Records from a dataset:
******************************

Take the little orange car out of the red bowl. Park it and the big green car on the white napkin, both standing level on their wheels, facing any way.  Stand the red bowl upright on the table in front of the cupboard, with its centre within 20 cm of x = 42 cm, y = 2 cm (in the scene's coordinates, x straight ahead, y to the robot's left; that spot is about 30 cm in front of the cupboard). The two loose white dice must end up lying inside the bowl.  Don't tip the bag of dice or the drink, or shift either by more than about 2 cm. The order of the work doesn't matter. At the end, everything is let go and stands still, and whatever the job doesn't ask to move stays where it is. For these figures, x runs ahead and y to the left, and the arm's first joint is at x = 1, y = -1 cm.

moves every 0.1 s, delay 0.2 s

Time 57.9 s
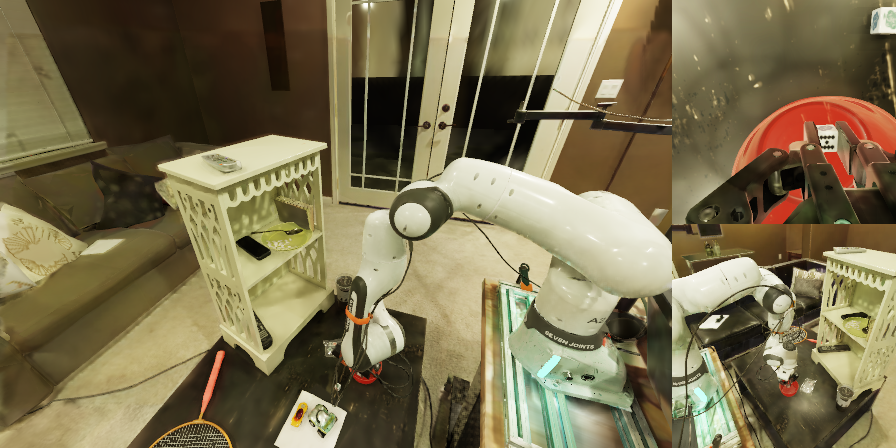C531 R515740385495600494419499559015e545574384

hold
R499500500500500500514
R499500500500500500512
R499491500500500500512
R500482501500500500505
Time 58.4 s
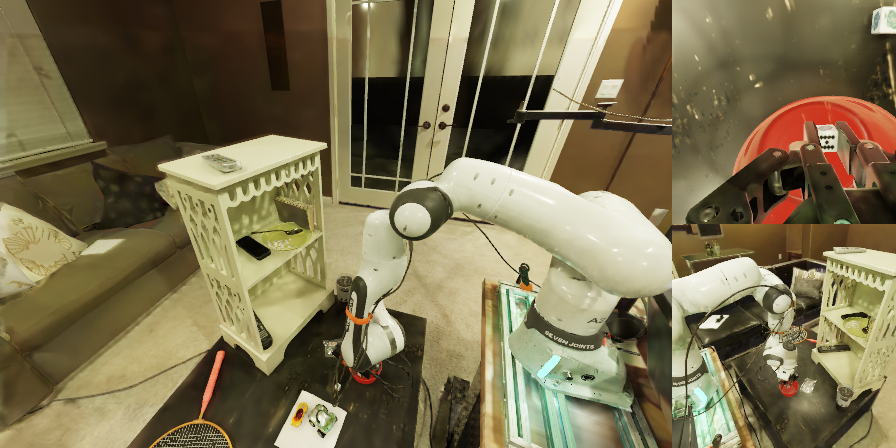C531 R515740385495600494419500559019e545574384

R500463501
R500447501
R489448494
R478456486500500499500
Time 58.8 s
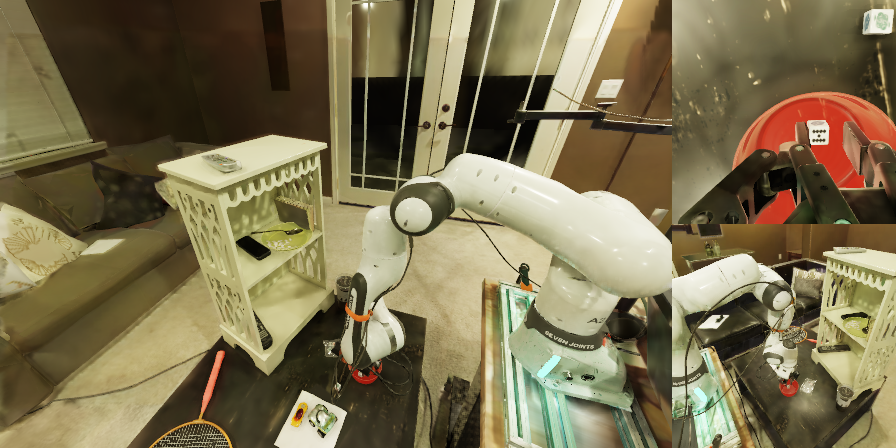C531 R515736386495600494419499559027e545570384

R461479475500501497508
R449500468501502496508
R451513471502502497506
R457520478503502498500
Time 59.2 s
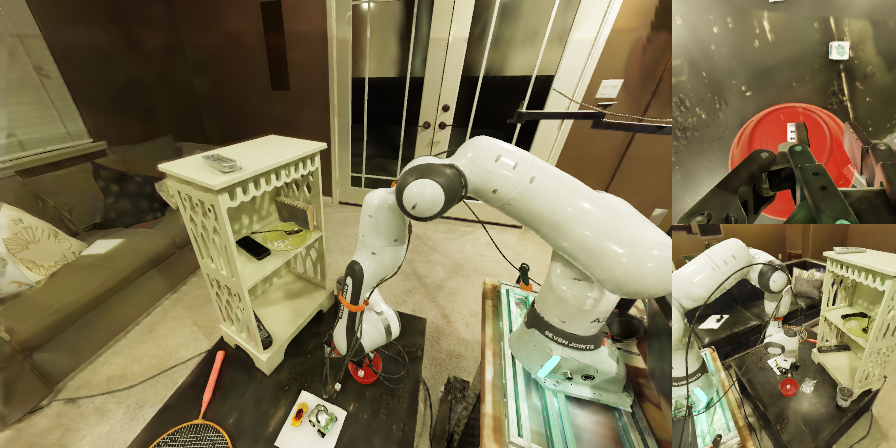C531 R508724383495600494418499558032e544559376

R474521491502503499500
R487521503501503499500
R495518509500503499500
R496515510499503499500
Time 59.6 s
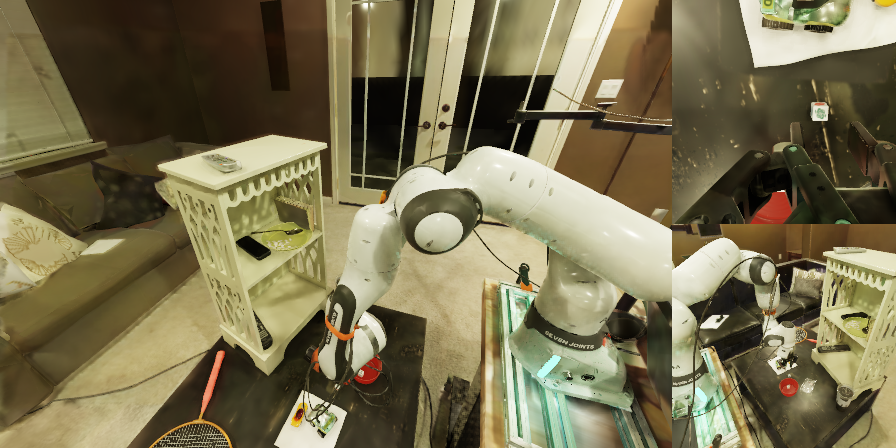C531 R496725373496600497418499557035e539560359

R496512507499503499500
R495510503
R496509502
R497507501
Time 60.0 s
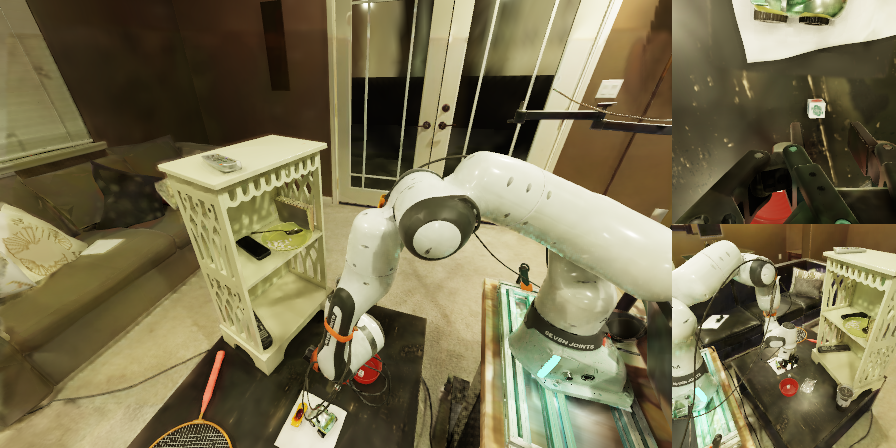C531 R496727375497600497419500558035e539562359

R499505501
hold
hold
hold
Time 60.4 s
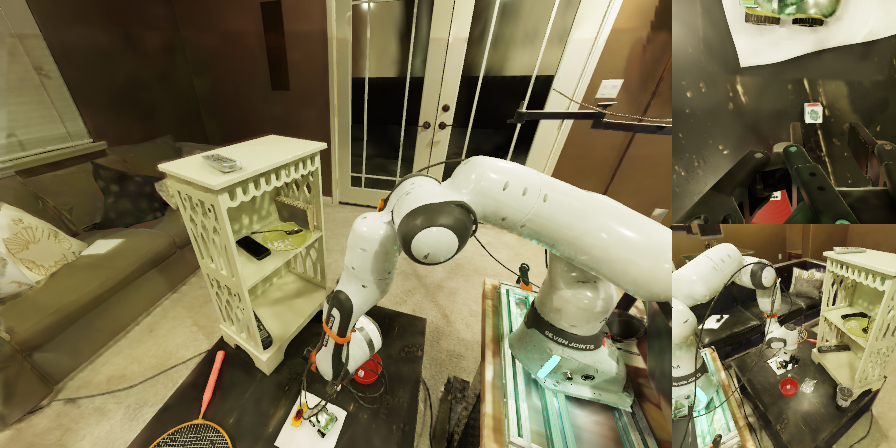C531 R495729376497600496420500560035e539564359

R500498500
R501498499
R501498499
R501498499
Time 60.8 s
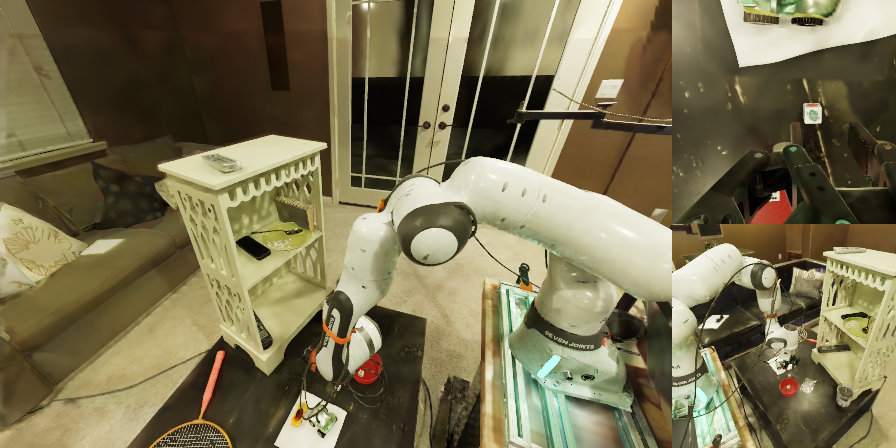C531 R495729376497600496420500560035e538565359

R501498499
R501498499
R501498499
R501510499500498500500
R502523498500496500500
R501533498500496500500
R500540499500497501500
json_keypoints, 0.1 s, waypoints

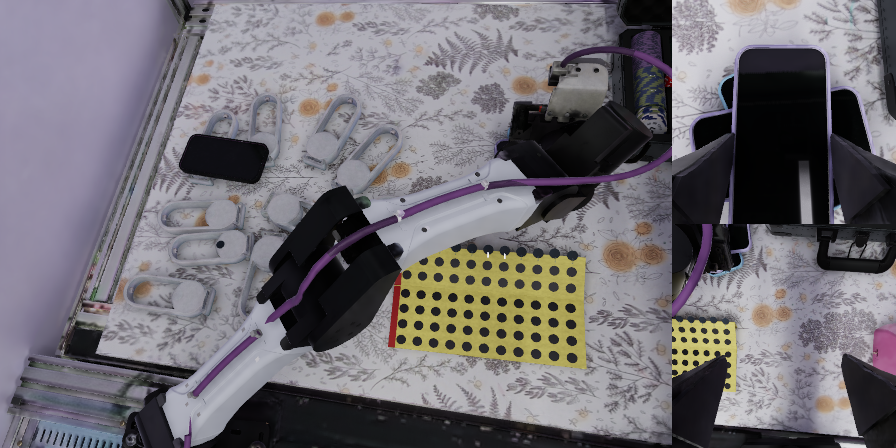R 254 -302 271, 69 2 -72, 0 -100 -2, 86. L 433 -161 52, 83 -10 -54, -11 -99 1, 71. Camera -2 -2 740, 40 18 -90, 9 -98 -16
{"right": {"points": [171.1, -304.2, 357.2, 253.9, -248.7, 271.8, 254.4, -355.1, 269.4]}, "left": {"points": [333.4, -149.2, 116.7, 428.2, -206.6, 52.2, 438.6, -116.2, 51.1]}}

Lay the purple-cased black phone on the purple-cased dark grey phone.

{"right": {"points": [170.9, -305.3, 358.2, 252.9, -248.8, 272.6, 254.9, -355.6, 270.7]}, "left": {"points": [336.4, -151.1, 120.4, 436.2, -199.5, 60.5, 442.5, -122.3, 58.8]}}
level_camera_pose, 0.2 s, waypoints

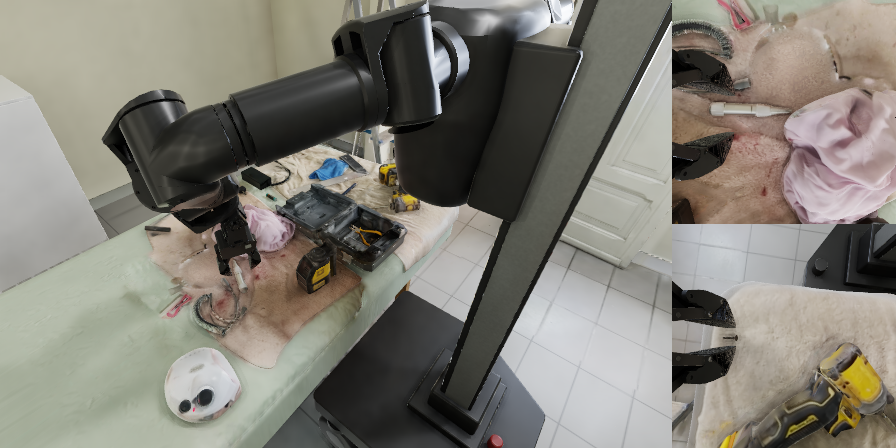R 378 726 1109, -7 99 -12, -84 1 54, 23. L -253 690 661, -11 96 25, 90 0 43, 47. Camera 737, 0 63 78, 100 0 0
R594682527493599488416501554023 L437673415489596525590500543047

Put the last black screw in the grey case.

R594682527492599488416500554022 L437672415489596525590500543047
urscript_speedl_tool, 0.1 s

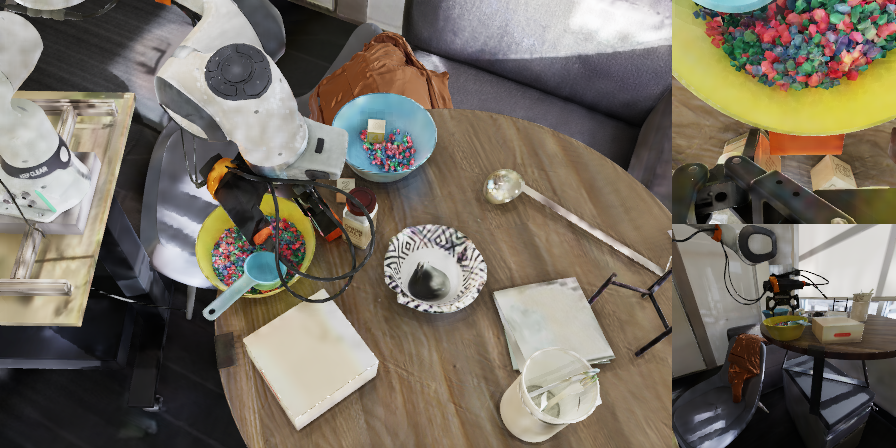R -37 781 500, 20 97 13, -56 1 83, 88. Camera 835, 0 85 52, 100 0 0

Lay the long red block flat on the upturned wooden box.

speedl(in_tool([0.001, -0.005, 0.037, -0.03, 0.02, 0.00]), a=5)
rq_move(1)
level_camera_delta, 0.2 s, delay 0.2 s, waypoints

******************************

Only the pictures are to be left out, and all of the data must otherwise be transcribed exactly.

Take the little orange car out of the red bowl. Park it and the big green car on the white napkin, both standing level on their wheels, facing any way.  Stand the red bowl upright on the table in front of the cupboard, with its centre within 20 cm of x = 42 cm, y = 2 cm (in the scene's coordinates, x straight ahead, y to the robot's left; that spot is about 30 cm in front of the cupboard). The two loose white dice must end up lying inside the bowl.  Don't tip the bag of dice or the drink, or shift either by more than about 2 cm. The order of the work doesn't matter. At the end, everything is let go and stands still, and whatever the job doesn't ask to move stays where it is. For these figures, x runs ahead and y to the left, and the arm's first joint is at x = 1, y = -1 cm.

moves every 0.1 s, delay 0.2 s

Time 57.9 s
C531 R515740385495600494419499559015e545574384

hold
R499500500500500500514
R499500500500500500512
R499491500500500500512
R500482501500500500505
Time 58.4 s
C531 R515740385495600494419500559019e545574384

R500463501
R500447501
R489448494
R478456486500500499500
Time 58.8 s
C531 R515736386495600494419499559027e545570384

R461479475500501497508
R449500468501502496508
R451513471502502497506
R457520478503502498500
Time 59.2 s
C531 R508724383495600494418499558032e544559376

R474521491502503499500
R487521503501503499500
R495518509500503499500
R496515510499503499500
Time 59.6 s
C531 R496725373496600497418499557035e539560359

R496512507499503499500
R495510503
R496509502
R497507501
Time 60.0 s
C531 R496727375497600497419500558035e539562359

R499505501
hold
hold
hold
Time 60.4 s
C531 R495729376497600496420500560035e539564359

R500498500
R501498499
R501498499
R501498499
Time 60.8 s
C531 R495729376497600496420500560035e538565359

R501498499
R501498499
R501498499
R501510499500498500500
R502523498500496500500
R501533498500496500500
R500540499500497501500
json_keypoints, 0.1 s, waypoints

R 254 -302 271, 69 2 -72, 0 -100 -2, 86. L 433 -161 52, 83 -10 -54, -11 -99 1, 71. Camera -2 -2 740, 40 18 -90, 9 -98 -16
{"right": {"points": [171.1, -304.2, 357.2, 253.9, -248.7, 271.8, 254.4, -355.1, 269.4]}, "left": {"points": [333.4, -149.2, 116.7, 428.2, -206.6, 52.2, 438.6, -116.2, 51.1]}}

Lay the purple-cased black phone on the purple-cased dark grey phone.

{"right": {"points": [170.9, -305.3, 358.2, 252.9, -248.8, 272.6, 254.9, -355.6, 270.7]}, "left": {"points": [336.4, -151.1, 120.4, 436.2, -199.5, 60.5, 442.5, -122.3, 58.8]}}
level_camera_pose, 0.2 s, waypoints

R 378 726 1109, -7 99 -12, -84 1 54, 23. L -253 690 661, -11 96 25, 90 0 43, 47. Camera 737, 0 63 78, 100 0 0
R594682527493599488416501554023 L437673415489596525590500543047

Put the last black screw in the grey case.

R594682527492599488416500554022 L437672415489596525590500543047
urscript_speedl_tool, 0.1 s

R -37 781 500, 20 97 13, -56 1 83, 88. Camera 835, 0 85 52, 100 0 0

Lay the long red block flat on the upturned wooden box.

speedl(in_tool([0.001, -0.005, 0.037, -0.03, 0.02, 0.00]), a=5)
rq_move(1)
level_camera_delta, 0.2 s, delay 0.2 s, waypoints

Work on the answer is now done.